In contrast to the previous formulation, our new formulation is:

\[ mpg = \beta_0 + \beta_1\cdot{wt} + \beta_2\cdot{cyl} + \beta_3\cdot{wt}\cdot{cyl} \]

\[ mpg = 54.31 - 8.66\cdot{wt} - 3.80\cdot{cyl} + 0.81\cdot{wt}\cdot{cyl} \]

But how do we interpret these new coefficients? We say:

  • For every 1 unit increase in weight, mpg decreases by \(8.66\) (holding cylinders at 0)

  • For every 1 unit increase in weight, mpg changes by \(-8.66 + cyl\cdot{0.81}\))

  • For every 1 unit increase in cylinders, mpg decreases by \(3.80\) (holding weight at 0)

  • For every 1 unit increase in cylinders, mpg changes by \(-3.80 + wt\cdot{0.81}\))

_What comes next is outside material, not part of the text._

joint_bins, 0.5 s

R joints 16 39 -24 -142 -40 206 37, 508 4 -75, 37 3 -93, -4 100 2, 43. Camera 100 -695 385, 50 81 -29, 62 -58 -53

  • At 0 weight and 0 cylinders, we expect mpg to be 54.31

    • This would be a particularly interesting looking vehicle…

Visualizing Interacting Terms

We can see the interaction by cutting one of the terms in the interaction along it’s median, and then plotting the response variable against the other variable in the interacting pair:

mtcars['cyl_med'] = mtcars.cyl > mtcars.cyl.median()
mtcars['cyl_med'] = np.where(mtcars.cyl_med == False, "Below Median", "Above Median")
sns.lmplot(x='wt', y='mpg', hue='cyl_med', data=mtcars, ci=None, size=5, aspect=2.5);

What this plot shows us, is that when the cylinder value is small (i.e. below the median value), the relationship between mpg and wt is strongly negative. Conversely, at higher cylinder values, there is a much weaker relationship between mpg and wt!

In a plot such as this, the larger the difference in slopes, the larger the interaction effect.